U.S. stocks turned lower Tuesday, while Treasury yields dipped and the dollar gave back recent gains against its global peers, as markets expressed concern that lawmakers on both sides of the aisle may vote to reject the proposed debt ceiling deal over the coming days.
President Joe Biden and House Speaker Kevin McCarthy were both working hard to bring recalcitrant lawmakers on board Tuesday, after agreeing terms to a deal that could effectively trigger between $650 million and $1 trillion in spending cuts over the next ten years in exchange for a two-year increase in the nation's $31.4 trillion debt ceiling.
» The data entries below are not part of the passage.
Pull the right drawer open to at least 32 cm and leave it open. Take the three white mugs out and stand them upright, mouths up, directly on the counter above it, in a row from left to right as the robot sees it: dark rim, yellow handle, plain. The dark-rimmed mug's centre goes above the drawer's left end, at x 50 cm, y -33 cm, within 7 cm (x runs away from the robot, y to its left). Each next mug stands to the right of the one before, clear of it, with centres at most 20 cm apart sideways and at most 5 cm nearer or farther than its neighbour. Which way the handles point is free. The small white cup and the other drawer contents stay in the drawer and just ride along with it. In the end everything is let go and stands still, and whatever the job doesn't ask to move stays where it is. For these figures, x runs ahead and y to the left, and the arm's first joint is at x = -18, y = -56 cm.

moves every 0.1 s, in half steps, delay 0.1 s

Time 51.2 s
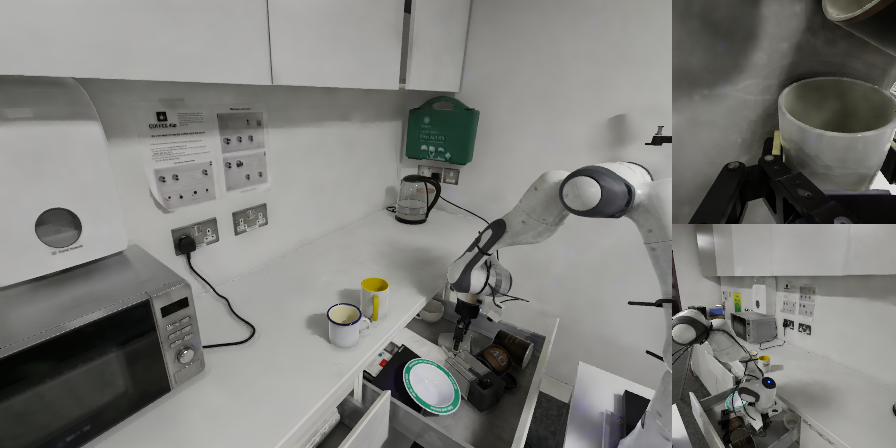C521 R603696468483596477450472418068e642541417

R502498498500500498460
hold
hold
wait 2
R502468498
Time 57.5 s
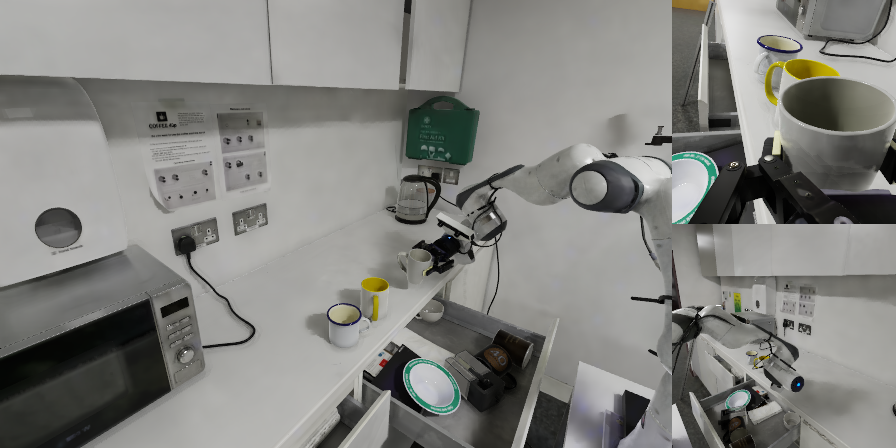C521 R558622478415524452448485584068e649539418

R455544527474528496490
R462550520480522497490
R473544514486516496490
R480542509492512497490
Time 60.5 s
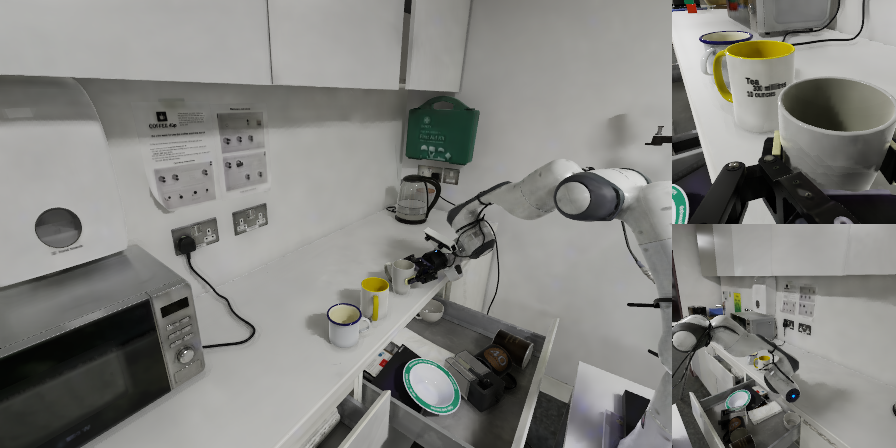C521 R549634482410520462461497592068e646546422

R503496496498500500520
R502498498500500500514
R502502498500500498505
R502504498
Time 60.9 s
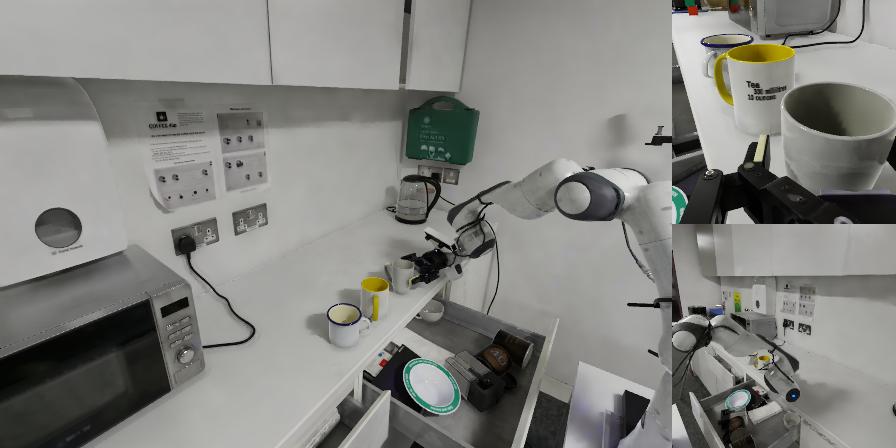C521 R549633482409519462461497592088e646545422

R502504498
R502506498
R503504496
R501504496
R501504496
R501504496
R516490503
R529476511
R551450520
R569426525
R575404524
With Congressional rules dictating lawmakers need at least 72 hours to read and analyze any particular bill, the earliest the House is expected to vote on the proposals will be Wednesday, with the Senate following shortly after.
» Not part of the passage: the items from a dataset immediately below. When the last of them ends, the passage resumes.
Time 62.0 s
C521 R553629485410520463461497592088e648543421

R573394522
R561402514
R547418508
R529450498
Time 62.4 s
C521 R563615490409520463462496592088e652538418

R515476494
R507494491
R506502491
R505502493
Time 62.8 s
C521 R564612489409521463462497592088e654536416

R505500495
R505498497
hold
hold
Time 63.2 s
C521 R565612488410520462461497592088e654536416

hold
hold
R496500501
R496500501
Markets Aren't Convinced, But Ready To Believe
Heading into the middle of the trading day on Wall Street, the S&P 500 was marked 0.17% lower on the session at 4,199 points while those linked to the Dow Jones Industrial Average slipped 0.46%, or 152 points, to the downside.
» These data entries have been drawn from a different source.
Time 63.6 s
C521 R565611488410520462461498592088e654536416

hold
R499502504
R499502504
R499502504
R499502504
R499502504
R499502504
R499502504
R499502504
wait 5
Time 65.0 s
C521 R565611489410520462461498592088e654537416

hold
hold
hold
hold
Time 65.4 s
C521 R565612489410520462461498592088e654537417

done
The tech-focused Nasdaq was looking at a modest 0.18%, or 24 point advance thanks in part to pre-market gains for chipmakers such as Nvidia (NVDA), big tech stocks like Apple (AAPL) as well as a solid early advance for Tesla (TSLA).
The House of Representatives Rules Committee will formally consider the bill, known as the 'Fiscal Responsibility Act', at 3 pm eastern time Tuesday.
Should the bill clear that early hurdle, however, full approval from the House itself isn't completely assured, with several lawmakers expressing disappointment with reported terms of the agreement, including moderate Democratic Congressman Jim Himes of Connecticut and Republican Matt Rosendale of Montana.
McCarthy Needs GOP On Board
McCarthy will need as many GOP House members on his side as possible, and can only afford to lose a handful votes before his slim nine seat majority is tested, as markets assess the public comments of lawmakers such as Cory Mills, Nancy Mace and Dan Bishop that suggest they're opposed to the deal.
Still, investors were cautiously optimistic that the deal could find enough support to pass, with traders marking 1-month Treasury bills around 80 basis points lower in New York trading at 5.272%, a move that reflects a significantly reduced risk of 'technical default' on debts coming due shortly after the Treasury Department's revised June 5 'x-date' deadline.
Benchmark 2-year Treasury note yields eased 7 basis points to 4.484% while 10-year notes fell 5 basis points to 3.702%. The U.S. dollar index, which tracks the greenback against a basket of six global currencies, was marked 0.11% lower at 104.130 after hitting a two-month high of 104.531 in the overnight session.
"Even if this was a tiny probability event to begin with, it'll allow markets to focus on the more important debate: whether the Fed is indeed done with its hiking cycle," said ING strategist Antoine Bouvet. 'U.S. rates will quickly look past the deal and turn their attention to the Treasury's task of rebuilding its cash buffer at the Fed."
Perhaps more importantly for markets, the debt ceiling deal in its current form neither includes enough spending cuts not to tip the economy into recession -- Ian Shepherdson of Pantheon Macroeconomics says it only takes 0.2% from 2024 GDP -- nor add to the specter of faster, fiscally induced inflation.
Jobs Data Key To Next Rate Move
That's left bets on a near-term Fed rate hike largely focused on incoming data, including Friday's May jobs report.
Investors now pricing in a 60% chance of yet another rate hike from the Fed on June 14, thanks in part to data showing stubbornly high core inflation levels and a pick-up in housing activity, and this week's assessments on the strength of the job market could prove crucial to cementing the current market forecasts.
The Labor Department will publish job openings data for the month of April on Wednesday at 10:00 am eastern time, with ADP's national employment report following at 8:15 am eastern time on Thursday.
Friday's non-farm payroll report for the month of May is slated for 8:30 am eastern time on Friday, with analysts looking for job growth to slow notable from April, with 180,000 new positions created and monthly average hourly earnings easing to 0.4%.
"Last week showed us the economy is still robust, the labor market is tight, and inflation is sticky - all factors that increase the likelihood of additional Fed rate hikes," said Chris Larkin, managing director for trading and investing at E*TRADE from Morgan Stanley. "We may soon find out whether the bulls still have some gas left in their tank."